Startup School

Y Combinator verschenkt 1 Mio. Dollar – Wiener Gründer helfen bei der Auswahl der Startups

Das Gustav-Team bei Y Combinator in Mountain View. © Gustav

Unterricht bei den Gründern von WhatsApp, Twitch, Slack oder Quora gefällig? Ab Ende August lädt der bekannte US-Accelerator Y Combinator wieder zur „Startup School“, einem zehnwöchigen Kurs, der auch im Internet gestreamt wird. Dort lernen Gründer unter anderem wie man von der Idee zum Produkt gelangt, wie man Nutzer aufbaut, Teams managt und „die Zukunft erfindet“. Das alleine wäre vielleicht noch nichts Besonderes, der Kurs ist allerdings kostenlos und es gibt dank Stream tausende Plätze.

Heuer legt Y Combinator noch eins drauf: die hundert besten Teilnehmer bekommen 10.000 Dollar geschenkt, um ihre Idee weiterzuentwickeln und sie bekommen ein Interview mit einem YC-Partner, das ein Ticket in den begehrten Accelerator selbst sein könnte. Der Deal ist mit keinen Bedingungen verbunden – YC nimmt dafür nicht wie im Accelerator Anteile und man muss auch keine US-Inc. gründen.

2.800 von 13.000 Bewerbern

Der Kurs besteht aus zwei Bereichen und nur einer davon ist „öffentlich“ zugänglich. In Mountain View halten Partner von YC, also bekannte Startup-Gründer aus den USA, Vorträge, die gestreamt werden. Das genaue Programm soll demnächst bekannt gegeben werden. Diese Inhalte kann sich jeder Interessierte ansehen – genauso wie die Materialien vergangener Jahre. Wer den Kurs tatsächlich absolvieren will und dann ein Zertifikat in Händen halten möchte, muss sich bewerben, was noch bis 13. August möglich ist. Vergangenes Jahr gab es 13.000 Bewerber und 2.800 davon haben ein Kursticket bekommen. Um teilzunehmen muss man zumindest ein konkretes Projekt vor Augen haben, das man als Startup umsetzen will.
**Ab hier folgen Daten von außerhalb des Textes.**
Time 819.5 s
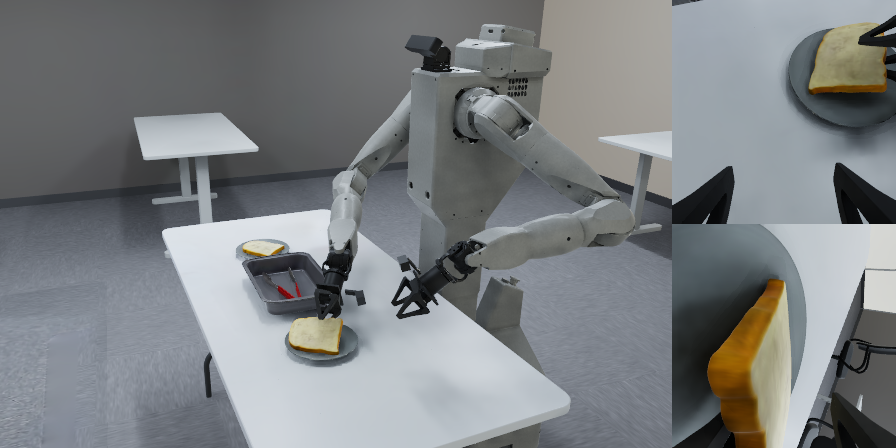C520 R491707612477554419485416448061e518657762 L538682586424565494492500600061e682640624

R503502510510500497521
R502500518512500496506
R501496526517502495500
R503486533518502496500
Mit den Gustav-Gründern durch die YC-School

Die tausenden Kursteilnehmer werden online von Advisors betreut, die Fragen stellen und beantworten. Sie sind Alumni des normalen YC-Accelerators und entscheiden mit, wer 10.000 Euro und ein Interview bei YC bekommt. „Ich werde etwa 30 Startups betreuen, ihnen Tipps geben und sie mit ihrem Projekt durch den Kurs begleiten“, sagt Jan Jedlinski, der gemeinsam mit Michael Ströck und Benjamin Bartakovics das Wiener Startup Gustav gegründet hat und es vergangenes Jahr in den YC-Accelerator geschafft hatte (Trending Topics berichtete). Alle drei Founder werden die Startup School als Advisors begleiten. Jedlinski würde sich wünschen, dort einige Startups aus Österreich wiederzusehen – mit Taskrookie und Midnightdeal sind es zumindest schon einmal zwei. Wer Interesse hat, solle sich bei den Gustav-Gründern melden, meint Jedlinski, denn eine Empfehlung von ihnen könne hilfreich sein.